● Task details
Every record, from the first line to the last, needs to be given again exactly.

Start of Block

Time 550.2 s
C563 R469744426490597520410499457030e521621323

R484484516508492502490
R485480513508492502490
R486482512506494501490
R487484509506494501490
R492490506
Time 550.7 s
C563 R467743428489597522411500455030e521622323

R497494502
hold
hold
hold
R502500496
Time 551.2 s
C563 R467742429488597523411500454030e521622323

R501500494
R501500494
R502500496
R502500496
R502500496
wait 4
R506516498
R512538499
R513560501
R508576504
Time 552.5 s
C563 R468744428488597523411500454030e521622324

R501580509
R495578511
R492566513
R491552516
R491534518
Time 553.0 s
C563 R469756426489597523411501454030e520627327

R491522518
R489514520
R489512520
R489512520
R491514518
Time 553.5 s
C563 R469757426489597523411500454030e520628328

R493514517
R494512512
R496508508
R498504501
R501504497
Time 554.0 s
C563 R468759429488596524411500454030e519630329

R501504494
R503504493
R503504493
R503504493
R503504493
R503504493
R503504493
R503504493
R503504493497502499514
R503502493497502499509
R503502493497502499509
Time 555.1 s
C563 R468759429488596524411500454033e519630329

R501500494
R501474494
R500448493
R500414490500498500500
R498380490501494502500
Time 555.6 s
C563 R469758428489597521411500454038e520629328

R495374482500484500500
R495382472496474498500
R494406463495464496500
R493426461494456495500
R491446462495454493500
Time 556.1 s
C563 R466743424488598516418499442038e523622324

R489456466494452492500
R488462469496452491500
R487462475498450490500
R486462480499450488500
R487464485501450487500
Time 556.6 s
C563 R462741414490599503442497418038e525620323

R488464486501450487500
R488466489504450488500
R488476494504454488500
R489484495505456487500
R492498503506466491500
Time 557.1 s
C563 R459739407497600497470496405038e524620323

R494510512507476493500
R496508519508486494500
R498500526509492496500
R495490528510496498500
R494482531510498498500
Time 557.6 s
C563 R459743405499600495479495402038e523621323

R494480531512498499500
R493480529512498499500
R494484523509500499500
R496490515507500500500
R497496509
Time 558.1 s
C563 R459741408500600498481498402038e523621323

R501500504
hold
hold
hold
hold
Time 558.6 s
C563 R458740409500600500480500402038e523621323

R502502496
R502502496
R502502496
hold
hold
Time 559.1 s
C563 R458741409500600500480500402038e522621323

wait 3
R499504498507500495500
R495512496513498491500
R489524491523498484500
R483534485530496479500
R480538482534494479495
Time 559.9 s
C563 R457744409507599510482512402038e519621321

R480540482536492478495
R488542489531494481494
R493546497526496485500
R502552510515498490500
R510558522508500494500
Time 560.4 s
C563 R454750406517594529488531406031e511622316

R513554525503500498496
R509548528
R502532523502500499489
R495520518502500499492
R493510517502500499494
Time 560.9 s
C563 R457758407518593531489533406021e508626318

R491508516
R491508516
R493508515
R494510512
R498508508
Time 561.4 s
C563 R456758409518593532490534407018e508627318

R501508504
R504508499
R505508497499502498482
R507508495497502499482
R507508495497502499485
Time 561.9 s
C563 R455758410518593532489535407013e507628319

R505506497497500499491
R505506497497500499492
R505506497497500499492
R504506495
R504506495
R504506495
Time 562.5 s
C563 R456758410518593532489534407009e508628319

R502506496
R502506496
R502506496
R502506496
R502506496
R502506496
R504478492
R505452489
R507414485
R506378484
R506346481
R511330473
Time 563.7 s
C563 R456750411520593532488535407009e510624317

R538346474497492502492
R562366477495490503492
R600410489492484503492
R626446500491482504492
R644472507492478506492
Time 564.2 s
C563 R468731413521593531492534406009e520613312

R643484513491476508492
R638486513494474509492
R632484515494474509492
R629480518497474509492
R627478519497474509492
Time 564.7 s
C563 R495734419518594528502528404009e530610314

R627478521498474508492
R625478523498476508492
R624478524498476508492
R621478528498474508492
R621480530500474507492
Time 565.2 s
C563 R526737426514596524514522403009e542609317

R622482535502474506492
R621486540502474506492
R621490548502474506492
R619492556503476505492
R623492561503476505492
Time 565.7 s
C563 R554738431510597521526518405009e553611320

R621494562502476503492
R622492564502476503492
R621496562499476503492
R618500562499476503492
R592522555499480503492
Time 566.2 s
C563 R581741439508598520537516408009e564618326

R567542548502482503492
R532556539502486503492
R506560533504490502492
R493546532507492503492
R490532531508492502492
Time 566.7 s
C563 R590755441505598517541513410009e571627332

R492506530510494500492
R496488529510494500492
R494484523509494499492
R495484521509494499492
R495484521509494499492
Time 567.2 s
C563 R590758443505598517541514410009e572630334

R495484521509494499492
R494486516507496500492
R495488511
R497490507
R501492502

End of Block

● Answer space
Time 550.2 s
C563 R469744426490597520410499457030e521621323

R484484516508492502490
R485480513508492502490
R486482512506494501490
R487484509506494501490
R492490506
Time 550.7 s
C563 R467743428489597522411500455030e521622323

R497494502
hold
hold
hold
R502500496
Time 551.2 s
C563 R467742429488597523411500454030e521622323

R501500494
R501500494
R502500496
R502500496
R502500496
wait 4
R506516498
R512538499
R513560501
R508576504
Time 552.5 s
C563 R468744428488597523411500454030e521622324

R501580509
R495578511
R492566513
R491552516
R491534518
Time 553.0 s
C563 R469756426489597523411501454030e520627327

R491522518
R489514520
R489512520
R489512520
R491514518
Time 553.5 s
C563 R469757426489597523411500454030e520628328

R493514517
R494512512
R496508508
R498504501
R501504497
Time 554.0 s
C563 R468759429488596524411500454030e519630329

R501504494
R503504493
R503504493
R503504493
R503504493
R503504493
R503504493
R503504493
R503504493497502499514
R503502493497502499509
R503502493497502499509
Time 555.1 s
C563 R468759429488596524411500454033e519630329

R501500494
R501474494
R500448493
R500414490500498500500
R498380490501494502500
Time 555.6 s
C563 R469758428489597521411500454038e520629328

R495374482500484500500
R495382472496474498500
R494406463495464496500
R493426461494456495500
R491446462495454493500
Time 556.1 s
C563 R466743424488598516418499442038e523622324

R489456466494452492500
R488462469496452491500
R487462475498450490500
R486462480499450488500
R487464485501450487500
Time 556.6 s
C563 R462741414490599503442497418038e525620323

R488464486501450487500
R488466489504450488500
R488476494504454488500
R489484495505456487500
R492498503506466491500
Time 557.1 s
C563 R459739407497600497470496405038e524620323

R494510512507476493500
R496508519508486494500
R498500526509492496500
R495490528510496498500
R494482531510498498500
Time 557.6 s
C563 R459743405499600495479495402038e523621323

R494480531512498499500
R493480529512498499500
R494484523509500499500
R496490515507500500500
R497496509
Time 558.1 s
C563 R459741408500600498481498402038e523621323

R501500504
hold
hold
hold
hold
Time 558.6 s
C563 R458740409500600500480500402038e523621323

R502502496
R502502496
R502502496
hold
hold
Time 559.1 s
C563 R458741409500600500480500402038e522621323

wait 3
R499504498507500495500
R495512496513498491500
R489524491523498484500
R483534485530496479500
R480538482534494479495
Time 559.9 s
C563 R457744409507599510482512402038e519621321

R480540482536492478495
R488542489531494481494
R493546497526496485500
R502552510515498490500
R510558522508500494500
Time 560.4 s
C563 R454750406517594529488531406031e511622316

R513554525503500498496
R509548528
R502532523502500499489
R495520518502500499492
R493510517502500499494
Time 560.9 s
C563 R457758407518593531489533406021e508626318

R491508516
R491508516
R493508515
R494510512
R498508508
Time 561.4 s
C563 R456758409518593532490534407018e508627318

R501508504
R504508499
R505508497499502498482
R507508495497502499482
R507508495497502499485
Time 561.9 s
C563 R455758410518593532489535407013e507628319

R505506497497500499491
R505506497497500499492
R505506497497500499492
R504506495
R504506495
R504506495
Time 562.5 s
C563 R456758410518593532489534407009e508628319

R502506496
R502506496
R502506496
R502506496
R502506496
R502506496
R504478492
R505452489
R507414485
R506378484
R506346481
R511330473
Time 563.7 s
C563 R456750411520593532488535407009e510624317

R538346474497492502492
R562366477495490503492
R600410489492484503492
R626446500491482504492
R644472507492478506492
Time 564.2 s
C563 R468731413521593531492534406009e520613312

R643484513491476508492
R638486513494474509492
R632484515494474509492
R629480518497474509492
R627478519497474509492
Time 564.7 s
C563 R495734419518594528502528404009e530610314

R627478521498474508492
R625478523498476508492
R624478524498476508492
R621478528498474508492
R621480530500474507492
Time 565.2 s
C563 R526737426514596524514522403009e542609317

R622482535502474506492
R621486540502474506492
R621490548502474506492
R619492556503476505492
R623492561503476505492
Time 565.7 s
C563 R554738431510597521526518405009e553611320

R621494562502476503492
R622492564502476503492
R621496562499476503492
R618500562499476503492
R592522555499480503492
Time 566.2 s
C563 R581741439508598520537516408009e564618326

R567542548502482503492
R532556539502486503492
R506560533504490502492
R493546532507492503492
R490532531508492502492
Time 566.7 s
C563 R590755441505598517541513410009e571627332

R492506530510494500492
R496488529510494500492
R494484523509494499492
R495484521509494499492
R495484521509494499492
Time 567.2 s
C563 R590758443505598517541514410009e572630334

R495484521509494499492
R494486516507496500492
R495488511
R497490507
R501492502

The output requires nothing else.